En este punto convendría recordar que el Papa se ha pronunciado sobre las cuestiones más diversas, entre ellas manifestó una contundente oposición a la guerra de Irak, por poner un ejemplo reciente de opinión sobre cuestiones políticas. Y es que la Iglesia, como tal, no sólo tiene el derecho, sino el deber de manifestar sus opiniones sobre aquellas cuestiones que afectan a la sociedad y, especialmente, de manifestarse en defensa de los más débiles.

Ahora bien, ¿era preciso aludir al problema del agua en España? Es cierto que el argumento vaticano era impecable desde el punto de vista cristiano: el que tiene debe compartir con el que sufre carencias. Pero en el fondo de las palabras del Santo Padre se aprecia la mano de la Conferencia Episcopal y su peculiar visión de la política del Gobierno y de la evolución de la sociedad en los últimos meses.

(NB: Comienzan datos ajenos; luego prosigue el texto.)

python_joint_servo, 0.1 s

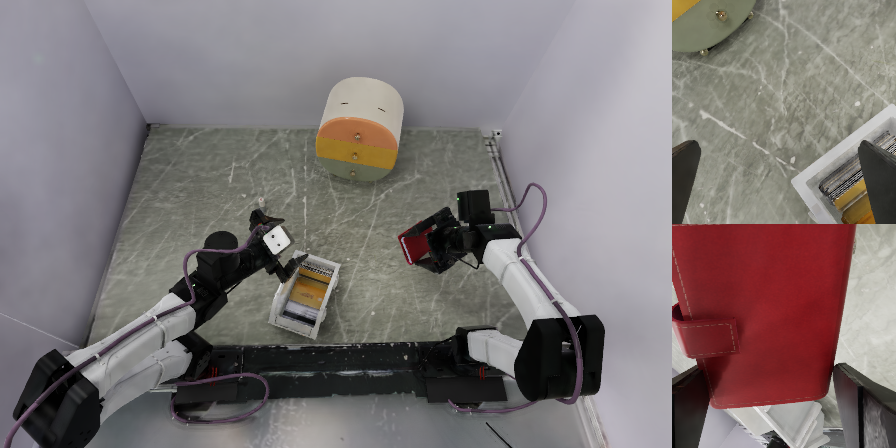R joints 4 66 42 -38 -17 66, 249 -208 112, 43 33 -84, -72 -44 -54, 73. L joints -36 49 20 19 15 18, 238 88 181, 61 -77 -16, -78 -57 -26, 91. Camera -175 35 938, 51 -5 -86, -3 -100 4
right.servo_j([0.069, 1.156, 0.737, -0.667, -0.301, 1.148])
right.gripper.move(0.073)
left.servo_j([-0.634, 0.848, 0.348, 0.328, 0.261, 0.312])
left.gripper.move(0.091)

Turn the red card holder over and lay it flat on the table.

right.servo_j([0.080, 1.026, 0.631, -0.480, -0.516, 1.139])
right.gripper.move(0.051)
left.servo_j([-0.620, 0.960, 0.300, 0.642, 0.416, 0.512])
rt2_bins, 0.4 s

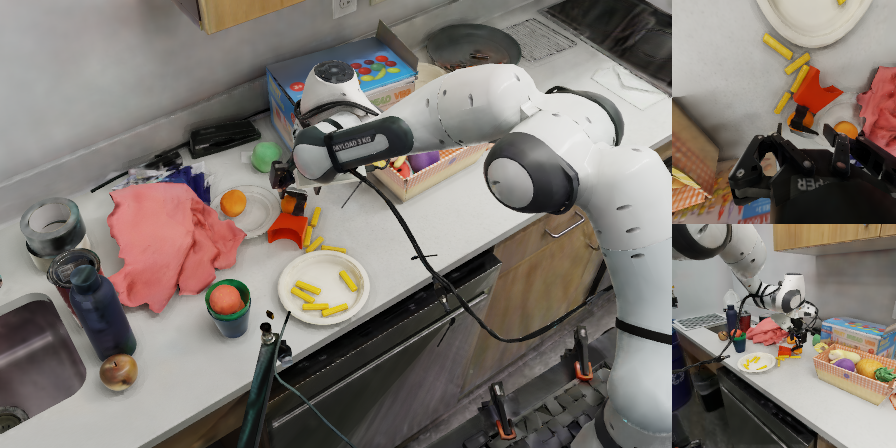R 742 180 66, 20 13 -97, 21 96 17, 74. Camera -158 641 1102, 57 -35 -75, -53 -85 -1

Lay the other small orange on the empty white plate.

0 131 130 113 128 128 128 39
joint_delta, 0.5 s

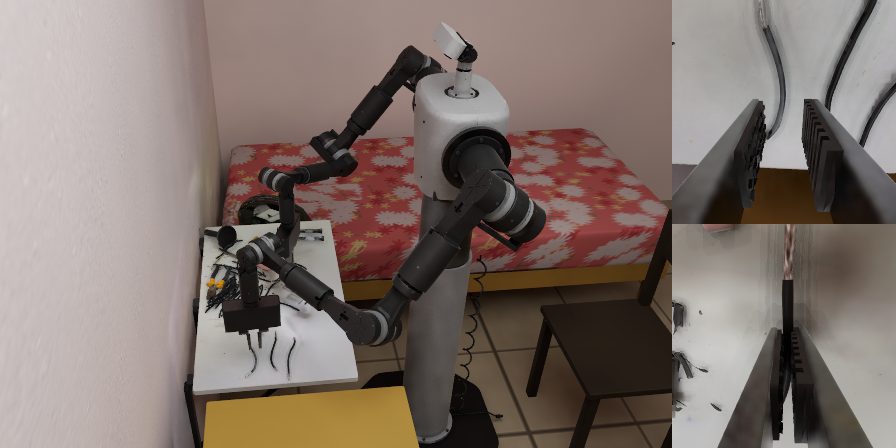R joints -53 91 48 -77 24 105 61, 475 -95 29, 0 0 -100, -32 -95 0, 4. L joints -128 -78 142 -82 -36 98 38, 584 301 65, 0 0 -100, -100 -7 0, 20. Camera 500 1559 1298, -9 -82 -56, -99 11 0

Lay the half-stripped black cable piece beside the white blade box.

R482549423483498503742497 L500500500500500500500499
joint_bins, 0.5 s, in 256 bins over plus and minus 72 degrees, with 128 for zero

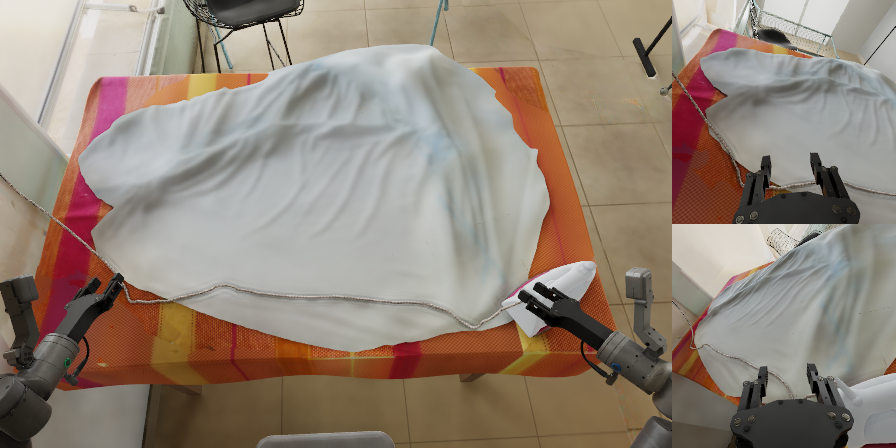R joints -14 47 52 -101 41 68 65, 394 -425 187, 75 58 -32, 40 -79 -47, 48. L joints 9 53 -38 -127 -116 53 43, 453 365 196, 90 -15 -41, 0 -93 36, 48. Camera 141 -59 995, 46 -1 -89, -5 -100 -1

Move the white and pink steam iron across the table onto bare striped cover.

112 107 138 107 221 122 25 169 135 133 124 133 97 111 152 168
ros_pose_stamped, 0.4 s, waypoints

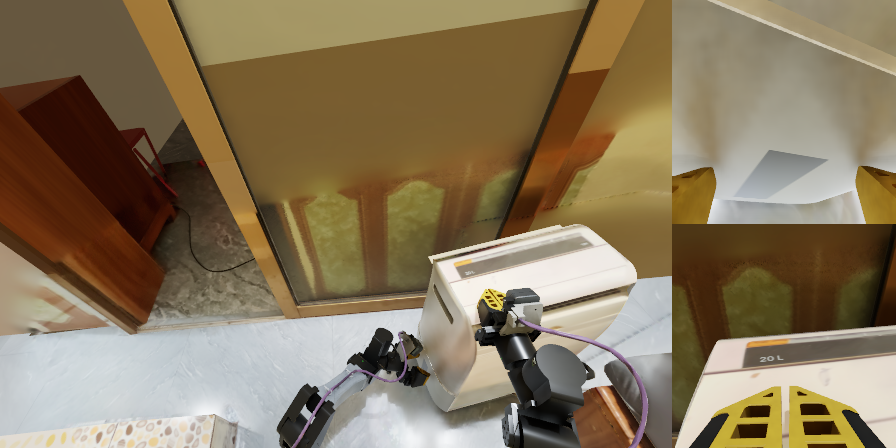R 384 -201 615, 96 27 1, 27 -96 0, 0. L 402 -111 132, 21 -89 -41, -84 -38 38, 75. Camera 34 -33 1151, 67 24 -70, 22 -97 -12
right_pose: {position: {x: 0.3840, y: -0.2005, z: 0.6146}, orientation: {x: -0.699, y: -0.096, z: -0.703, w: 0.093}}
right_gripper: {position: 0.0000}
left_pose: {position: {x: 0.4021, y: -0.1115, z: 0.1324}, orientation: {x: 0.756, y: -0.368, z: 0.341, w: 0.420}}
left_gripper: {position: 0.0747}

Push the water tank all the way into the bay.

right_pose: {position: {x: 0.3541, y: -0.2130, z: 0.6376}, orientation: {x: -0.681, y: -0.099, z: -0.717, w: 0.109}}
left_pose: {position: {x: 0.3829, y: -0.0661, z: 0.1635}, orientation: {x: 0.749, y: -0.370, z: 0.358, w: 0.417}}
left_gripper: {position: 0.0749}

Tal vez sería bueno que la Iglesia católica aceptara y comprendiera que el Estado español es aconfesional y que, al mismo tiempo, evolucionara en algunos aspectos esenciales, como el uso de los preservativos. Pero el Gobierno debe evitar también posiciones de confrontación, ya que la mayoría de la población del país, pese a que afirma no ser practicante, se declara católica. Esta constatable realidad debe ser suficiente para intentar sortear diferencias y alcanzar puntos de encuentro.